Note: Because internal calculations are done using `float64` and casting has `floor` semantics, we must manually map zero outcomes to the smallest possible positive floating-point value, i.e., `np.finfo(dtype).tiny`. This means that `np.finfo(dtype).tiny` occurs more frequently than it otherwise should. This bias can only happen for small values of `alpha`, i.e., `alpha << 1` or large values of `beta`, i.e., `beta >> 1`.

The samples are differentiable w.r.t. alpha and beta. The derivatives are computed using the approach described in the paper

Michael Figurnov, Shakir Mohamed, Andriy Mnih. Implicit Reparameterization Gradients, 2018

#### Example:

``````samples = tf.random.gamma([10], [0.5, 1.5])
# samples has shape [10, 2], where each slice [:, 0] and [:, 1] represents
# the samples drawn from each distribution

samples = tf.random.gamma([7, 5], [0.5, 1.5])
# samples has shape [7, 5, 2], where each slice [:, :, 0] and [:, :, 1]
# represents the 7x5 samples drawn from each of the two distributions

alpha = tf.constant([[1.],[3.],[5.]])
beta = tf.constant([[3., 4.]])
samples = tf.random.gamma([30], alpha=alpha, beta=beta)
# samples has shape [30, 3, 2], with 30 samples each of 3x2 distributions.
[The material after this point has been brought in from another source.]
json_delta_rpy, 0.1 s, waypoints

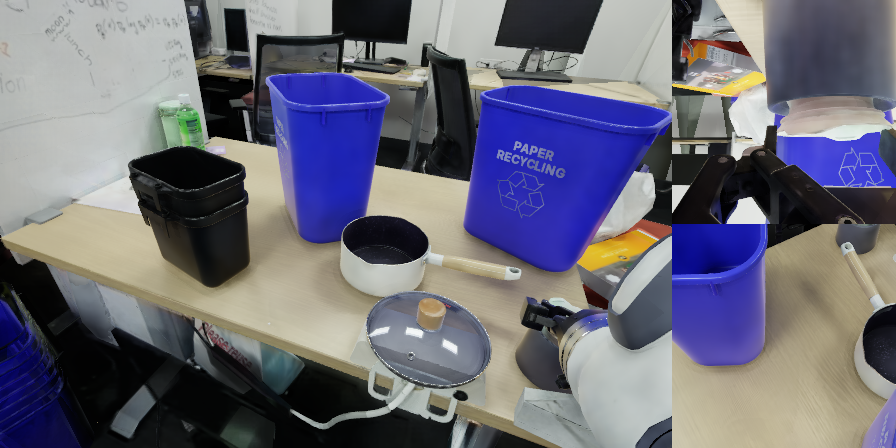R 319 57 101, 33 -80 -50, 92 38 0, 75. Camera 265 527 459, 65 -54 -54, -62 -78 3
loss = tf.reduce_mean(tf.square(samples))
dloss_dalpha, dloss_dbeta = tf.gradients(loss, [alpha, beta])
# unbiased stochastic derivatives of the loss function
alpha.shape == dloss_dalpha.shape  # True
beta.shape == dloss_dbeta.shape  # True
``````

#### Args:

• `shape`: A 1-D integer Tensor or Python array. The shape of the output samples to be drawn per alpha/beta-parameterized distribution.
• `alpha`: A Tensor or Python value or N-D array of type `dtype`. `alpha` provides the shape parameter(s) describing the gamma distribution(s) to sample. Must be broadcastable with `beta`.
• `beta`: A Tensor or Python value or N-D array of type `dtype`. Defaults to 1. `beta` provides the inverse scale parameter(s) of the gamma distribution(s) to sample. Must be broadcastable with `alpha`.
• `dtype`: The type of alpha, beta, and the output: `float16`, `float32`, or `float64`.
• `seed`: A Python integer. Used to create a random seed for the distributions. See `tf.compat.v1.set_random_seed` for behavior.
• `name`: Optional name for the operation.

#### Returns:

• `samples`: a `Tensor` of shape `tf.concat([shape, tf.shape(alpha + beta)], axis=0)` with values of type `dtype`.